Getting your diet right goes hand-in-hand with perfecting your training programme, for optimum muscle gain results. If you are not taking in the right “fuel” to build muscle, you can work out every day of the week and you will still see only a small increase in mass. Even worse, you may even start to lose mass due to the increased calorie burn. It is essential to challenge your body through a combination of physical activity and proper nutritional support, otherwise your progress will inevitably stall.

If you’re looking to build lean muscle, your focus should be on:

1. Quality, lean high-protein foods (essential for gaining muscle); and
2. Complex carbohydrates and healthy fats (as necessary sources of energy).

If your goal is to gain lean muscle, you should focus on exercising regularly and eating more calories each day from muscle-building foods. Some of the top muscle-building foods include:

  • eggs
  • salmon
  • chicken breast
  • greek yoghurt
  • cottage cheese
  • tuna
  • shrimp
  • soybeans
  • turkey breast
  • beans
  • quinoa
  • buckwheat
  • tofu
  • brown rice.

Keep it clean to get lean!

Protein is necessary to help your muscles repair and rebuild the tissues and cells that are torn, exhausted and injured during workouts. Besides protein, your diet should also include an adequate supply of other essential nutrients, including vitamins, minerals, antioxidants, omega oils etc. Ideally sourced from nutritious fruits, vegetables, whole grains and other natural plant-based foods. And of course, water is key. Becoming dehydrated while working out can be dangerous, and hydration is important for all processes within the body (including digestion).

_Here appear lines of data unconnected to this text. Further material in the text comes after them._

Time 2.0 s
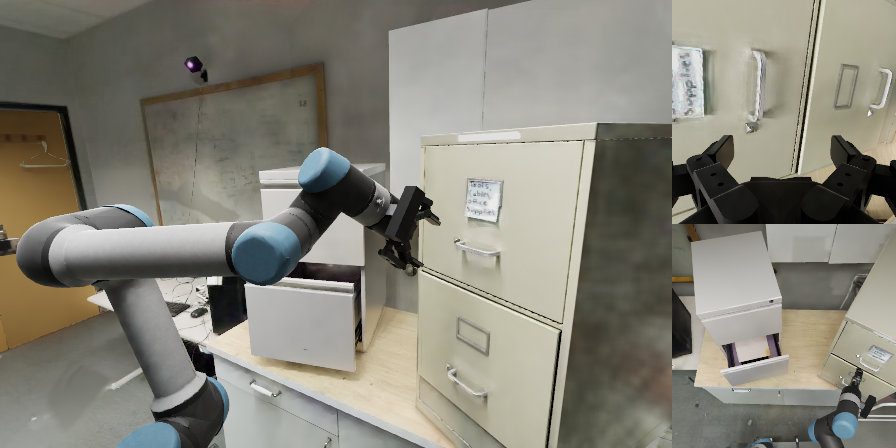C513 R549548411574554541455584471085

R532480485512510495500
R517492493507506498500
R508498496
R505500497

Supplements for muscle gain

In an ideal world, a balanced diet would be able to provide your body with all it needs to build muscle and realise your full muscle gain potential. However, this is very rarely (if ever) the case. Your nutrient requirements are likely to be so high, that it makes it very difficult to meet these through meals alone. What’s more, the right supplements can help you to achieve your goals in a shorter time. As such, it is essential to identify an additional source of quality nutrients from trusted sources.

Protein powders and meal shakes are the most obvious supplements for muscle mass gain. Organic plant-based protein powders can be an excellent source of complete, lean protein, not least because they also tend to provide valuable phyto-nutrients, vitamins, minerals, fats, antioxidants etc at the same time – ideal for all-round nutrition, giving your body what it needs to operate at its best. They add to your calories in a healthy way and support other aspects of your health (such as healthy digestion, immunity etc) that can impact muscle gain. Whey protein is also very popular, but make sure that you know the source of the milk to avoid unwanted contaminants.

The bottom line

A wide range of foods and food supplements can help you to gain lean muscle. Many of them are protein-packed and allow your muscles to recover and grow after you have been active. Others support your stamina, general health and well-being.

To reach your goal of gaining lean muscle, focus on exercising regularly, getting adequate rest and eating more calories each day from nutritious foods like the ones listed in this post.

And when attempting to build muscle mass, do not expect quick results – it takes time. Consider tracking your progress in a workout journal. Use a tape measure to keep track of the diameter of specific areas of the body, such as the upper arms. You should also keep track of your weight and body mass index.

Combine proper weight lifting techniques with a nutritious, high-protein diet for optimum results.